RIVER - Editorial

Problem Link



Author: Bogdan Ciobanu

Tester: Mark Mikhno

Editorialist: Bhuvnesh Jain




Minimum vertex cover, Dynamic Programming, Matrices, Link-cut tree, Tropical Geometry


Chef and N animals need to cross the river from left side to the right side. There are some restrictions, meaning 2 animals cannot say together without the chef at the same time. This is represented by an edge (u, v) in a graph. This graph will be a tree. You need to find the minimum size of the boat for the chef and animals to safely cross the river without any violations.

We need to find this answer after every addition of a new edge to the tree.


Let us rephrase the problem statement. Let the set of vertices in the tree be denoted by V. Let the group of animals we take along with Chef for the first time in the boat we denoted by X. We need to minimise the size of set X and ensure that no vertices, u \in (V - X), are directly connected by an edge in the tree. (Note: vertices in X may be connected by an edge).

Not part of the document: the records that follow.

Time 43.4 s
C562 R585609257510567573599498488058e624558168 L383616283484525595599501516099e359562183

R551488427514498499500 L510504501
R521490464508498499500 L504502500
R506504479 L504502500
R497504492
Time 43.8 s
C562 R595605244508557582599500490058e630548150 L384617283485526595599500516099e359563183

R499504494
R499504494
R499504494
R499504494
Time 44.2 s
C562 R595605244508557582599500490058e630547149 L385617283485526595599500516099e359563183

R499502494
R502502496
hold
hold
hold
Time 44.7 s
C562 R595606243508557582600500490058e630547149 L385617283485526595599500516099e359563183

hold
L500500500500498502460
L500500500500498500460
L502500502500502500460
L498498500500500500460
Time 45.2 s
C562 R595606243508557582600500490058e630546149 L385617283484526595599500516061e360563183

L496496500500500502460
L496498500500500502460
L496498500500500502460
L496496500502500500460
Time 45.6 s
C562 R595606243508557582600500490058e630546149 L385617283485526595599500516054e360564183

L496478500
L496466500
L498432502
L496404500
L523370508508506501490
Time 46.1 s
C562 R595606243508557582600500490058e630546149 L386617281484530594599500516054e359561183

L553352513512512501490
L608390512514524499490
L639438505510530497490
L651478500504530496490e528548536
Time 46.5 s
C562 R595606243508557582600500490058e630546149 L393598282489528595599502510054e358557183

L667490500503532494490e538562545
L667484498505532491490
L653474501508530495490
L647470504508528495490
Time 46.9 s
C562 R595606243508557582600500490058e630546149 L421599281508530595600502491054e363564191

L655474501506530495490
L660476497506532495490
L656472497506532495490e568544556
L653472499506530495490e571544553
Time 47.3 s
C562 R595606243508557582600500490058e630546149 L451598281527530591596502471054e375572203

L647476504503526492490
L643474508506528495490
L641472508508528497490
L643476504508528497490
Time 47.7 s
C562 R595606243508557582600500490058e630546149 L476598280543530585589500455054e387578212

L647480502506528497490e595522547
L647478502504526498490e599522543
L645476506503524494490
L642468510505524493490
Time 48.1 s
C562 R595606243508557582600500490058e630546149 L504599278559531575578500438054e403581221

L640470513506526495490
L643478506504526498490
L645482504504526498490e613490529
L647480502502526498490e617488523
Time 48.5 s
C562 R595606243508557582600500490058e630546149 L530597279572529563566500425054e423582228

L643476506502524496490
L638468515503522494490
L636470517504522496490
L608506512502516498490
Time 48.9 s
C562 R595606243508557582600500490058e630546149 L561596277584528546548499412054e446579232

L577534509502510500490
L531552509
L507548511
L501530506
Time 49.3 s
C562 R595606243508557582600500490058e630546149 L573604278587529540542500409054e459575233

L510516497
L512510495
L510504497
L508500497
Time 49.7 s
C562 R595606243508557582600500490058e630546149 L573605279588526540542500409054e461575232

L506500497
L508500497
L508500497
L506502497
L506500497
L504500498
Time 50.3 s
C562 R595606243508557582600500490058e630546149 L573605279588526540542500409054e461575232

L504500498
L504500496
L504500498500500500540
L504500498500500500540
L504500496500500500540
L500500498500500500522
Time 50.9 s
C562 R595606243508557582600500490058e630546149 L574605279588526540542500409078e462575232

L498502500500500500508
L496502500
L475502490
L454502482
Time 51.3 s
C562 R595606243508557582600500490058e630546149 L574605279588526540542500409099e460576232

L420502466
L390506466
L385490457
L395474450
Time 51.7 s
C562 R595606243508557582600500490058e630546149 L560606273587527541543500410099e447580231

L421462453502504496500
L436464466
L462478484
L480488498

It is clear that we will need Chef in the boat, so we won’t even count his seat.

Let G(V, E) be the graph in the problem, for a specific query. Let M(G) be the minimum vertex cover of G and m(G) = |M(G)|. Also, denote b(G) as the minimum size of the boat for G.

Claim 1: m(G) <= b(G)

Proof: It is clear that the first time we leave the left riverbank we cannot leave any restriction active and the minimum number of animals to do so is m(G).

Claim 2: b(G) <= m(G) + 1

Proof: We have a trivial solution using (m(G) + 1) seats for animals in the boat. We’ll keep M(G) on the boat at all times and transport (V - M(G)) using the remaining seat. In the end, we’ll leave M(G) on the right bank as well.

Claim 3: For 4 <= N and G not the star tree we have a solution with m(G) = b(G).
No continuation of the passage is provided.